I munched and munched.
“So,” I asked. “Have you had many customers this evening?”
“Well, yes, Daddy was in here earlier.”
“He was, was he? He sure didn’t tell me anything about it. Just gallivants around town, never telling me anything. Did he leave you a tip?”
“He didn’t bring his wallet. He didn’t even wear pants.”
“Didn’t wear pants? What kind of place are you running here?”
“He was wearing a t-shirt and underwear.”
“I don’t like the sound of this at all. You should consider posting one of those ‘no shirt, no shoes, no service’ signs on the door.”
From the play kitchen, I heard a faint, “That doesn’t say anything about pants.”

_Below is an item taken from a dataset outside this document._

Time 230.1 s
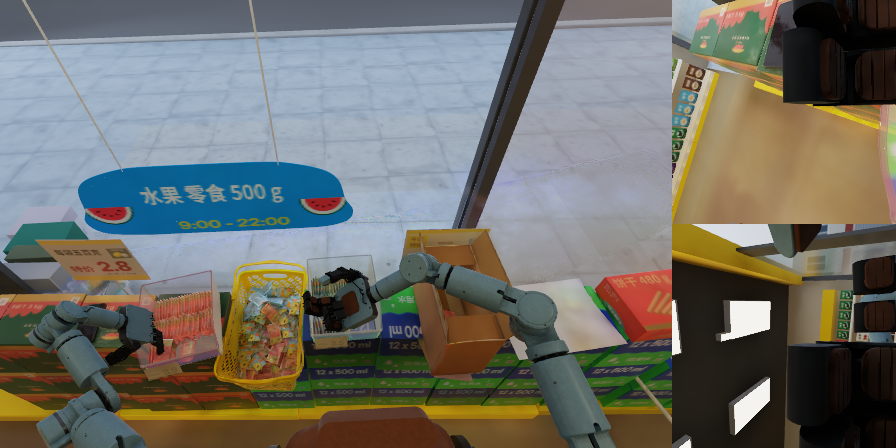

She may be kitchen help, but she was right. “Well, maybe you should make a sign that says ‘no pants, no service.'” I think management is taking it under advisement. And well it should. That sort of thing could really hinder business opportunity and growth. And appetites.
I wiped my mouth, pulled at my waistband and sent my compliments to the chef.
“Here,” I said to the waitress. “Take this imaginary $5. Use the extra as a tip to go toward some sort of janitorial service and get this place cleaned up. You’ve got toys EVERYwhere.”
Out of nowhere, I heard a shout from the play kitchen, where the associate was moving plates and bowls around in the plastic sink. “We handwash all our dishes!”
I took a sip of cold coffee and told my waitress, “If I had known that, I would have taken my business elsewhere. Sink water doesn’t reach an adequate temperature to kill E. coli and salmonella. The health department would have a heyday with this place, you know.”
As I stood at the door of The Little Gnome Café, I offered one last gesture of my appreciation to my hard-working hostesses.
“You know, I’ll be glad to sign a black-and-white glossy of myself playing the guitar. I could sign it with a Sharpie, if you have one, and then you can hang it on the wall behind your cash register.”
Again with the eye-rolling. Good help is so hard to find.